No, I'm actually not talking about one of my bicycles, although one could make the case that they are, in fact, snapshots of a bygone era.

Actually, today I'm going to write about a cyclist I saw yesterday on my commute to work, and the bike and equipment he had.

The first thing I noticed was his helmet, because it was one of the original Bell Biker helmets, from the 70s:

(Shown is a photo from the Smithsonian's "America on the Move" collection online at:

A very cool exhibit, both online and in person. Alas, the American History Museum is closed for renovation.)

As I got closer, I saw that he was riding an old Lotus (no relation to the cars, it was one of many Japanese brands introduced in the 70s and 80s in the US), with old school toe clips and straps.
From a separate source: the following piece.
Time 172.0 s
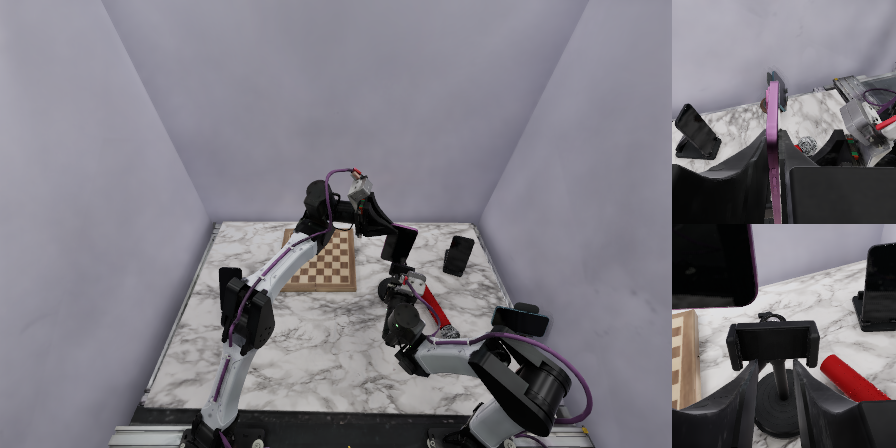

On top of it all... or rather, on the bottom... he was wearing an old pair of "touring shoes" from Cannondale. These shoes haven't been made in a couple of decades... my best friend bought a pair back in the early 80s. All in all, it was like seeing a bit of living history on the wheel.

The best part was, the gentleman looked to be a few years older than me... probably in his fifties (Where did the years go? That used to seem so old!), and he was tooling right along at a decent pace and clearly enjoying himself, out on a morning ride. If I hadn't had to go to work, i might have asked to join him.

I wonder what his story is... did he recently decide to start exercising again, and pulled the old bike from storage, dusting it off and riding? Or has he ridden and cherished it all these years, as I have with my Trek? Or does he have a collection of old bikes that he appreciates in much the same way I do, my own rolling time capsules... 78 Centurion, 78 Raleigh Pro, and now 73 Scwhinn Paramount? My hunch is it's either the first or second. Most likely, the first, given the ancient helmet and shoes. The shoes looked to be in very good shape for their age, and I can't imagine too many folks using the old Biker helmet steadily for 30 years or so, while watching other folks get lighter, better ventilated helmets. Then again, maybe he's frugal, and just sees no point to "upgrading" such a utilitarian item.

Who knows? I hope one of these days to see him out there again, and perhaps chat a bit. It might be fun.